Distressing CIPN often leads to reductions in potentially life-saving chemotherapy treatment. Most patients receive inadequate education about CIPN before initiating chemotherapy and have difficulty describing their symptoms when they manifest. ^4,82,166 Additionally, clinicians often lack the time, knowledge, and resources for adequate assessment of CIPN.¹⁶⁷ Although individuals may adjust to CIPN, it might never resolve. While no curative treatments for CIPN are known, several nursing and pharmacologic interventions may help to manage CIPN and lessen resulting functional limitations. Duloxetine is the only drug that is recommended for the palliative treatment of chronic painful CIPN. However, treatments (eg, nortriptyline, gabapentin, amitriptyline) for other chronic pain conditions that exhibit chronic painful CIPN-like manifestations and pathophysiological mechanisms may also be recommended. Further research will help to identify which of these chronic pain treatments are effective for chronic painful CIPN.

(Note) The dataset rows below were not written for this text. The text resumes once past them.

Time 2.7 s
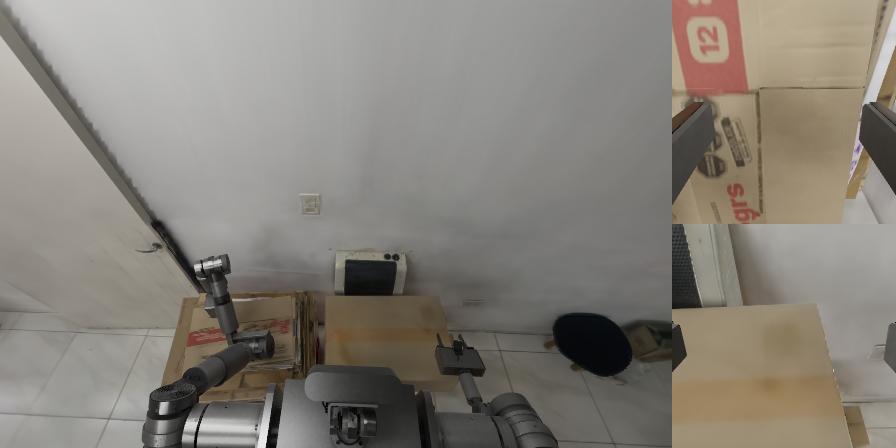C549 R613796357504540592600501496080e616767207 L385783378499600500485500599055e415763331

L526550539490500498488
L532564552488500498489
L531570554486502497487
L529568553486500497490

Ultimately, nurses play a vital role in assessing for early signs and existing manifestations of CIPN, providing CIPN education, and assisting patients with CIPN management. Nurses can advocate and suggest referrals to CIPN and co-occurring symptom management resources for patients. Finally, nurses can provide emotional support to individuals who are experiencing the scary, painful, isolating, and functionally debilitating manifestations of CIPN.

Future directions in research

Further research is needed to explore the specific mechanisms and predictors of chronic painful CIPN and to evaluate interventions to prevent and treat each type of CIPN. Several classes of neurotoxic agents may induce CIPN through varying mechanisms; thus, the intervention must be tailored to the type of CIPN. Many of the more than 75 trials that have tested CIPN interventions were limited by poor CIPN measurement and lack of intervention specificity to the type of CIPN studied. Most importantly, few studies have focused specifically on interventions for chronic painful CIPN. Additional studies of nonpharmacologic interventions and preclinical studies of pharmacologic agents and supplements are needed to inform larger and more rigorous clinical research testing mechanism-specific interventions for chronic painful CIPN.